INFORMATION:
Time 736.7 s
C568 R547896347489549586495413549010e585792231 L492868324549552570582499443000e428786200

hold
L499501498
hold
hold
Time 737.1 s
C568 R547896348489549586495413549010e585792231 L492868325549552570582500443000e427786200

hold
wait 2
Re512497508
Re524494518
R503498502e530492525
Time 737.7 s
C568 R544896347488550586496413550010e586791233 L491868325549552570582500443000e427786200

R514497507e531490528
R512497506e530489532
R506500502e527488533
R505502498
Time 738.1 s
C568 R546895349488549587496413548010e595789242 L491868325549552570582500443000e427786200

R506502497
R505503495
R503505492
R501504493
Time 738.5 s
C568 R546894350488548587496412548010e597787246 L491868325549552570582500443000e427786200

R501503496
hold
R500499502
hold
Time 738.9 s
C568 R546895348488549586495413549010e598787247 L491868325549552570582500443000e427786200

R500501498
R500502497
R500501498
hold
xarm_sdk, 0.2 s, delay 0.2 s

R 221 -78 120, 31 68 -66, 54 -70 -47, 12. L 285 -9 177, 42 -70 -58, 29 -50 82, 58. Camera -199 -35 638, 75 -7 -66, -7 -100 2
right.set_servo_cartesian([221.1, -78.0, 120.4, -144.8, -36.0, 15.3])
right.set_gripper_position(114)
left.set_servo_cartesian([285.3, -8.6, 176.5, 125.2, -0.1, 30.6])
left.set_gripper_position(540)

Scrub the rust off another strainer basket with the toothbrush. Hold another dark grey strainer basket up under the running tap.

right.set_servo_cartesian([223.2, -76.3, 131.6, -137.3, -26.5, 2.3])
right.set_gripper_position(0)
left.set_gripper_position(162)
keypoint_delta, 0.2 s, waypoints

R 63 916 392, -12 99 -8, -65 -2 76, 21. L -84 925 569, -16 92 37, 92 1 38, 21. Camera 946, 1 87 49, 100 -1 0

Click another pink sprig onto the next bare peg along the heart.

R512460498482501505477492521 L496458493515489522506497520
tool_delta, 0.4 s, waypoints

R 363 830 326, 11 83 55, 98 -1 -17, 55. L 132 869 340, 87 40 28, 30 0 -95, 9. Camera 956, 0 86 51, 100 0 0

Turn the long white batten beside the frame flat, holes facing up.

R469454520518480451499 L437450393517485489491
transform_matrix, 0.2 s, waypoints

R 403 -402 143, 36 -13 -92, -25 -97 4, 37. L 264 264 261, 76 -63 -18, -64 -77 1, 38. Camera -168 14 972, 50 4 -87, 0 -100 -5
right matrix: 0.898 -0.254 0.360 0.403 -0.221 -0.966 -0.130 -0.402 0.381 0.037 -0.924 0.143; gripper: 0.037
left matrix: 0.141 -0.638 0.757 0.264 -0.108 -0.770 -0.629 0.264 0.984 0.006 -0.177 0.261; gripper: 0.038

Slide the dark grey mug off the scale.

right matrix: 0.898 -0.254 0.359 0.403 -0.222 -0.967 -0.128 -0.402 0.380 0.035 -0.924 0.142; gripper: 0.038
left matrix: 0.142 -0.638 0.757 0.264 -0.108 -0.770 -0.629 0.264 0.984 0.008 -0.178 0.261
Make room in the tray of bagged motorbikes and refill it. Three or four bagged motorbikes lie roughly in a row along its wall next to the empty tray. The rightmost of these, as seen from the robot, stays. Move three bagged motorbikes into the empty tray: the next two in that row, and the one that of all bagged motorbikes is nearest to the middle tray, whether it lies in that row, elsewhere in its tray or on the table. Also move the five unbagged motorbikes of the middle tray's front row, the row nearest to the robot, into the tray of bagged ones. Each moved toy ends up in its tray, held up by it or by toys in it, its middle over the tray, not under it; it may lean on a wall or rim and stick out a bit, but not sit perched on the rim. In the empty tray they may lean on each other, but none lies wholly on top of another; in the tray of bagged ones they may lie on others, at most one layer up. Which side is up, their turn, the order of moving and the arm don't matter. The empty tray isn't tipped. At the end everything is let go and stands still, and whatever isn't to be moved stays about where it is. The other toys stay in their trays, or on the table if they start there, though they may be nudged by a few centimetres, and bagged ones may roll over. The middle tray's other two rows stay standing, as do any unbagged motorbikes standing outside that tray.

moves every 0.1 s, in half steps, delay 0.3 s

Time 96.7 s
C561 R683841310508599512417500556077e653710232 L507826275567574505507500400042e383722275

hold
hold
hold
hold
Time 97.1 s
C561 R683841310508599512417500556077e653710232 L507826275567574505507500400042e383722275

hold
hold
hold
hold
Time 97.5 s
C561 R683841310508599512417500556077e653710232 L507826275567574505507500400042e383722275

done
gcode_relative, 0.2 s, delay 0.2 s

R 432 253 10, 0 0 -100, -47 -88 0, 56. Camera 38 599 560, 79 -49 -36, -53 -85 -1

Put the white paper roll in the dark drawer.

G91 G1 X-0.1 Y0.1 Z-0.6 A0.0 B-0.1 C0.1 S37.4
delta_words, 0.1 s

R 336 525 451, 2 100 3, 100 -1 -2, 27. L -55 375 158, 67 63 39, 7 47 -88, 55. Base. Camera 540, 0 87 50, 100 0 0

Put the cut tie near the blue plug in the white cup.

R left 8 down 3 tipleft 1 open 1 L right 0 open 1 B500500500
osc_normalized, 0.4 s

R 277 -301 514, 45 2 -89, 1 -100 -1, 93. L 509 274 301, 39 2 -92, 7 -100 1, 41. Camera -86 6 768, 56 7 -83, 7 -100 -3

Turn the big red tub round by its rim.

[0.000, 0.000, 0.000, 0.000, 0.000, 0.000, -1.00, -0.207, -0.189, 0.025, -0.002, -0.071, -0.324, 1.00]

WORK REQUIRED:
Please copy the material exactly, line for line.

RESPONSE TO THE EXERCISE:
Time 736.7 s
C568 R547896347489549586495413549010e585792231 L492868324549552570582499443000e428786200

hold
L499501498
hold
hold
Time 737.1 s
C568 R547896348489549586495413549010e585792231 L492868325549552570582500443000e427786200

hold
wait 2
Re512497508
Re524494518
R503498502e530492525
Time 737.7 s
C568 R544896347488550586496413550010e586791233 L491868325549552570582500443000e427786200

R514497507e531490528
R512497506e530489532
R506500502e527488533
R505502498
Time 738.1 s
C568 R546895349488549587496413548010e595789242 L491868325549552570582500443000e427786200

R506502497
R505503495
R503505492
R501504493
Time 738.5 s
C568 R546894350488548587496412548010e597787246 L491868325549552570582500443000e427786200

R501503496
hold
R500499502
hold
Time 738.9 s
C568 R546895348488549586495413549010e598787247 L491868325549552570582500443000e427786200

R500501498
R500502497
R500501498
hold
xarm_sdk, 0.2 s, delay 0.2 s

R 221 -78 120, 31 68 -66, 54 -70 -47, 12. L 285 -9 177, 42 -70 -58, 29 -50 82, 58. Camera -199 -35 638, 75 -7 -66, -7 -100 2
right.set_servo_cartesian([221.1, -78.0, 120.4, -144.8, -36.0, 15.3])
right.set_gripper_position(114)
left.set_servo_cartesian([285.3, -8.6, 176.5, 125.2, -0.1, 30.6])
left.set_gripper_position(540)

Scrub the rust off another strainer basket with the toothbrush. Hold another dark grey strainer basket up under the running tap.

right.set_servo_cartesian([223.2, -76.3, 131.6, -137.3, -26.5, 2.3])
right.set_gripper_position(0)
left.set_gripper_position(162)
keypoint_delta, 0.2 s, waypoints

R 63 916 392, -12 99 -8, -65 -2 76, 21. L -84 925 569, -16 92 37, 92 1 38, 21. Camera 946, 1 87 49, 100 -1 0

Click another pink sprig onto the next bare peg along the heart.

R512460498482501505477492521 L496458493515489522506497520
tool_delta, 0.4 s, waypoints

R 363 830 326, 11 83 55, 98 -1 -17, 55. L 132 869 340, 87 40 28, 30 0 -95, 9. Camera 956, 0 86 51, 100 0 0

Turn the long white batten beside the frame flat, holes facing up.

R469454520518480451499 L437450393517485489491
transform_matrix, 0.2 s, waypoints

R 403 -402 143, 36 -13 -92, -25 -97 4, 37. L 264 264 261, 76 -63 -18, -64 -77 1, 38. Camera -168 14 972, 50 4 -87, 0 -100 -5
right matrix: 0.898 -0.254 0.360 0.403 -0.221 -0.966 -0.130 -0.402 0.381 0.037 -0.924 0.143; gripper: 0.037
left matrix: 0.141 -0.638 0.757 0.264 -0.108 -0.770 -0.629 0.264 0.984 0.006 -0.177 0.261; gripper: 0.038

Slide the dark grey mug off the scale.

right matrix: 0.898 -0.254 0.359 0.403 -0.222 -0.967 -0.128 -0.402 0.380 0.035 -0.924 0.142; gripper: 0.038
left matrix: 0.142 -0.638 0.757 0.264 -0.108 -0.770 -0.629 0.264 0.984 0.008 -0.178 0.261
Make room in the tray of bagged motorbikes and refill it. Three or four bagged motorbikes lie roughly in a row along its wall next to the empty tray. The rightmost of these, as seen from the robot, stays. Move three bagged motorbikes into the empty tray: the next two in that row, and the one that of all bagged motorbikes is nearest to the middle tray, whether it lies in that row, elsewhere in its tray or on the table. Also move the five unbagged motorbikes of the middle tray's front row, the row nearest to the robot, into the tray of bagged ones. Each moved toy ends up in its tray, held up by it or by toys in it, its middle over the tray, not under it; it may lean on a wall or rim and stick out a bit, but not sit perched on the rim. In the empty tray they may lean on each other, but none lies wholly on top of another; in the tray of bagged ones they may lie on others, at most one layer up. Which side is up, their turn, the order of moving and the arm don't matter. The empty tray isn't tipped. At the end everything is let go and stands still, and whatever isn't to be moved stays about where it is. The other toys stay in their trays, or on the table if they start there, though they may be nudged by a few centimetres, and bagged ones may roll over. The middle tray's other two rows stay standing, as do any unbagged motorbikes standing outside that tray.

moves every 0.1 s, in half steps, delay 0.3 s

Time 96.7 s
C561 R683841310508599512417500556077e653710232 L507826275567574505507500400042e383722275

hold
hold
hold
hold
Time 97.1 s
C561 R683841310508599512417500556077e653710232 L507826275567574505507500400042e383722275

hold
hold
hold
hold
Time 97.5 s
C561 R683841310508599512417500556077e653710232 L507826275567574505507500400042e383722275

done
gcode_relative, 0.2 s, delay 0.2 s

R 432 253 10, 0 0 -100, -47 -88 0, 56. Camera 38 599 560, 79 -49 -36, -53 -85 -1

Put the white paper roll in the dark drawer.

G91 G1 X-0.1 Y0.1 Z-0.6 A0.0 B-0.1 C0.1 S37.4
delta_words, 0.1 s

R 336 525 451, 2 100 3, 100 -1 -2, 27. L -55 375 158, 67 63 39, 7 47 -88, 55. Base. Camera 540, 0 87 50, 100 0 0

Put the cut tie near the blue plug in the white cup.

R left 8 down 3 tipleft 1 open 1 L right 0 open 1 B500500500
osc_normalized, 0.4 s

R 277 -301 514, 45 2 -89, 1 -100 -1, 93. L 509 274 301, 39 2 -92, 7 -100 1, 41. Camera -86 6 768, 56 7 -83, 7 -100 -3

Turn the big red tub round by its rim.

[0.000, 0.000, 0.000, 0.000, 0.000, 0.000, -1.00, -0.207, -0.189, 0.025, -0.002, -0.071, -0.324, 1.00]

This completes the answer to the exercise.